- DVD cover
- Directed by: Reuben Leder
- Written by: Reuben Leder
- Produced by: Kaj Holmberg; Jutta Rabe;
- Starring: Greta Scacchi; Jürgen Prochnow; Rein Oja; Donald Sutherland;
- Cinematography: Nicolas Joray; Robert Nordström;
- Edited by: Alan Strachan
- Music by: Mauri Sumén
- Production companies: Top Story Filmproduction; Smile Entertainment;
- Distributed by: Buena Vista International (Germany); Boulevard Entertainment (United Kingdom);
- Release date: 16 October 2003;
- Running time: 110 minutes
- Countries: Germany; United Kingdom;
- Language: English

= Baltic Storm =

2003 film by Reuben Leder

Baltic Storm is a 2003 film written and directed by Reuben Leder about the 1994 MS Estonia disaster.
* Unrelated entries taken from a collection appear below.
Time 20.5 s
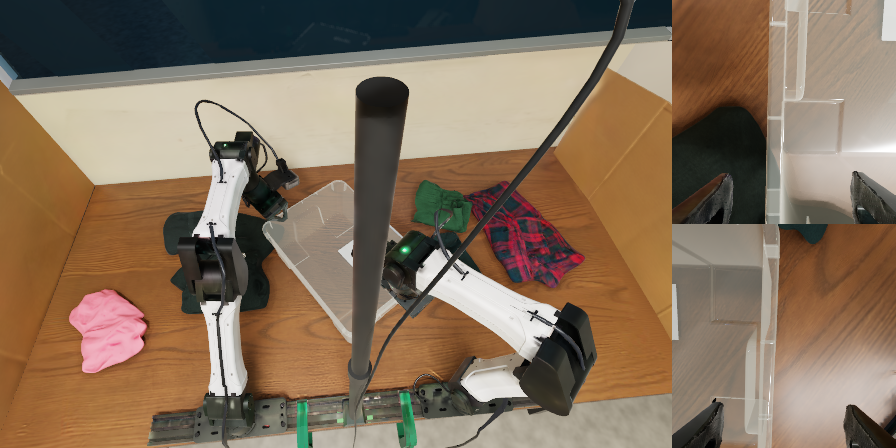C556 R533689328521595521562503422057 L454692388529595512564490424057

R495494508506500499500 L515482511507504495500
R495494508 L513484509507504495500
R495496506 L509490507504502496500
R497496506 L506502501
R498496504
Based on the book Die Estonia: Tragödie eines Schiffsuntergangs by German journalist Jutta Rabe, the film focuses on the supposed transport of defense materials by the Swedish Armed Forces, and alleged cover-up of the true cause of the disaster.

==Plot==
The plot portrays the Swedish government as being responsible for using the ship to covertly transport Russian high-tech components to the United States. The story is uncovered by a young female journalist, not unlike Rabe herself. According to Rabe, divers hired by the Swedish government (signing contracts swearing lifetime secrecy) spent hours breaking into cabins frantically searching for a black attaché case carried by a Russian space technology dealer, Aleksandr Voronin (who died 2002). She highlighted US interest in various Soviet technology, including nuclear-powered satellites. She also suggested that panic about the stability of some form of nuclear device is the most likely reason behind the initial Swedish government suggestion of burying the wreck in concrete, a highly unusual proposal for a wreck, reminiscent of Chernobyl's sarcophagus.